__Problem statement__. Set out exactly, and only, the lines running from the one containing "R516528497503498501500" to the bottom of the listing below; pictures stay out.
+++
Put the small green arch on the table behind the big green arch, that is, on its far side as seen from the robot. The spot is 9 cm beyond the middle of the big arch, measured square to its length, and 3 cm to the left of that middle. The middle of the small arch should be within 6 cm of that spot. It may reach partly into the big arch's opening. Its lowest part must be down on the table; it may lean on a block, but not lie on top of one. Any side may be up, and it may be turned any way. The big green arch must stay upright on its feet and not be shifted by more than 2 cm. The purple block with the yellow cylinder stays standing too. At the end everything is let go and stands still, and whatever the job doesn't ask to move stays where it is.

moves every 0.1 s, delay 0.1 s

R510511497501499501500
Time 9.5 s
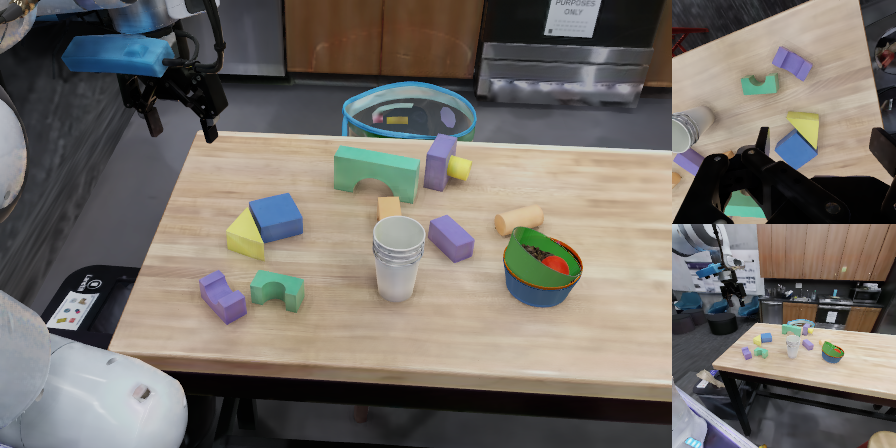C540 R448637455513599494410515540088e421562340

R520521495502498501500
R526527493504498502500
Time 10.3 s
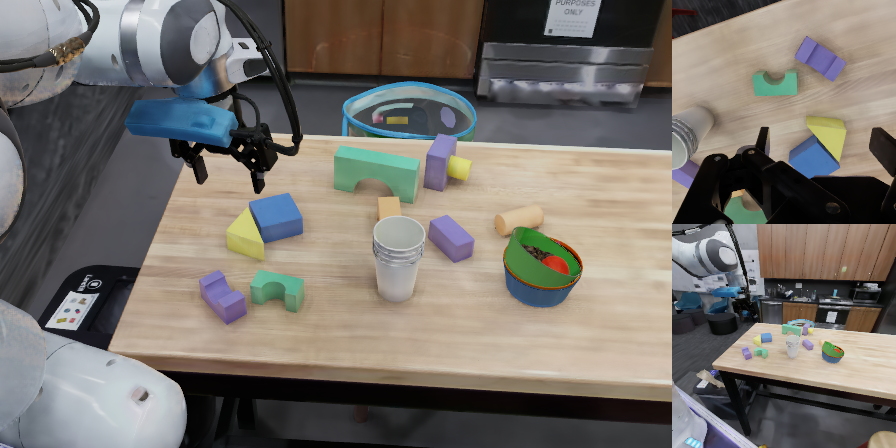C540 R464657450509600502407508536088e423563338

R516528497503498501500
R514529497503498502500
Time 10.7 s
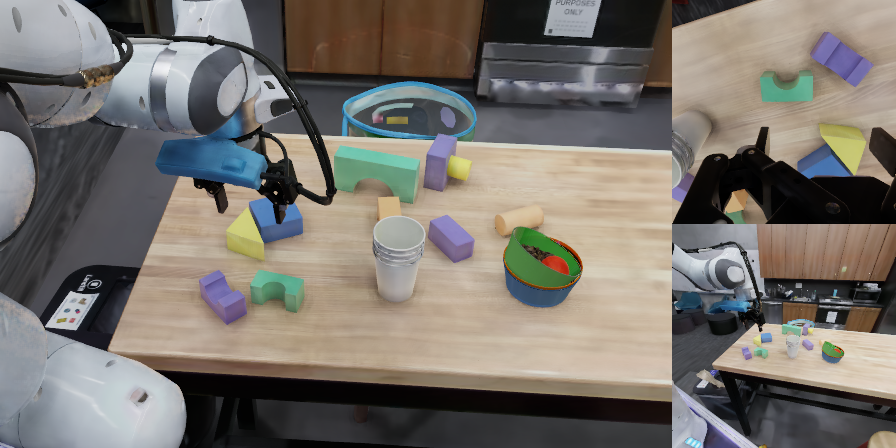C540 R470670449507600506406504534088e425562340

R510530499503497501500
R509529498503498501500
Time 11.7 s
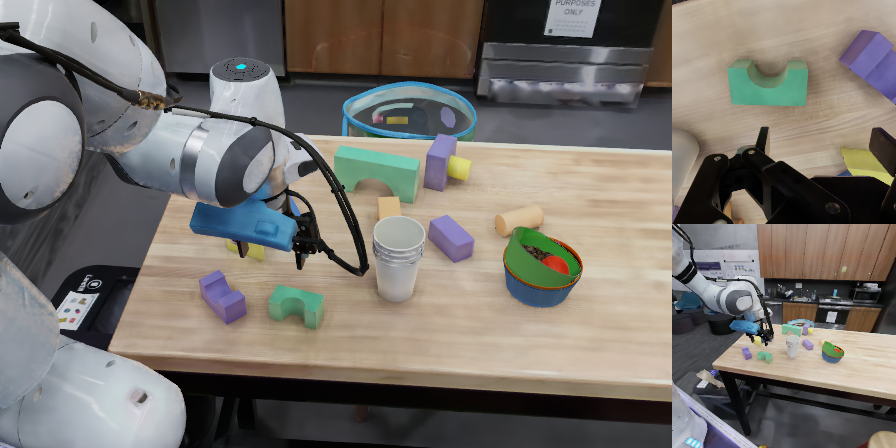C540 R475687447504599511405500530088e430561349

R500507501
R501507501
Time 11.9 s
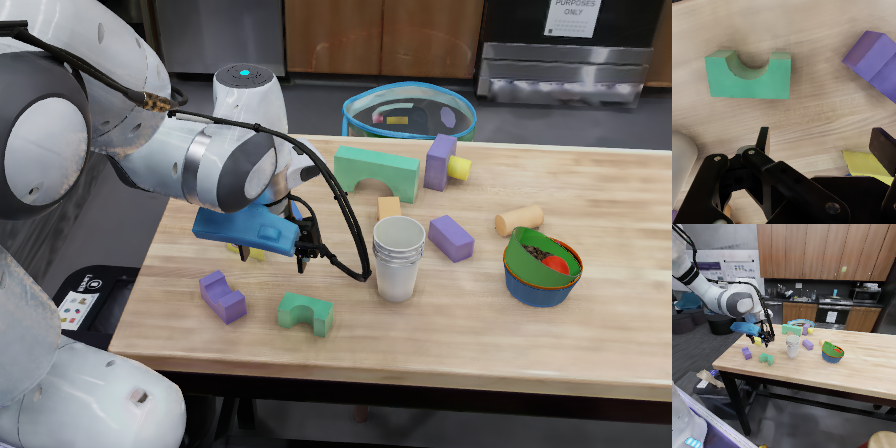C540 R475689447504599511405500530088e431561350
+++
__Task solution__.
R516528497503498501500
R514529497503498502500
Time 10.7 s
C540 R470670449507600506406504534088e425562340

R510530499503497501500
R509529498503498501500
Time 11.7 s
C540 R475687447504599511405500530088e430561349

R500507501
R501507501
Time 11.9 s
C540 R475689447504599511405500530088e431561350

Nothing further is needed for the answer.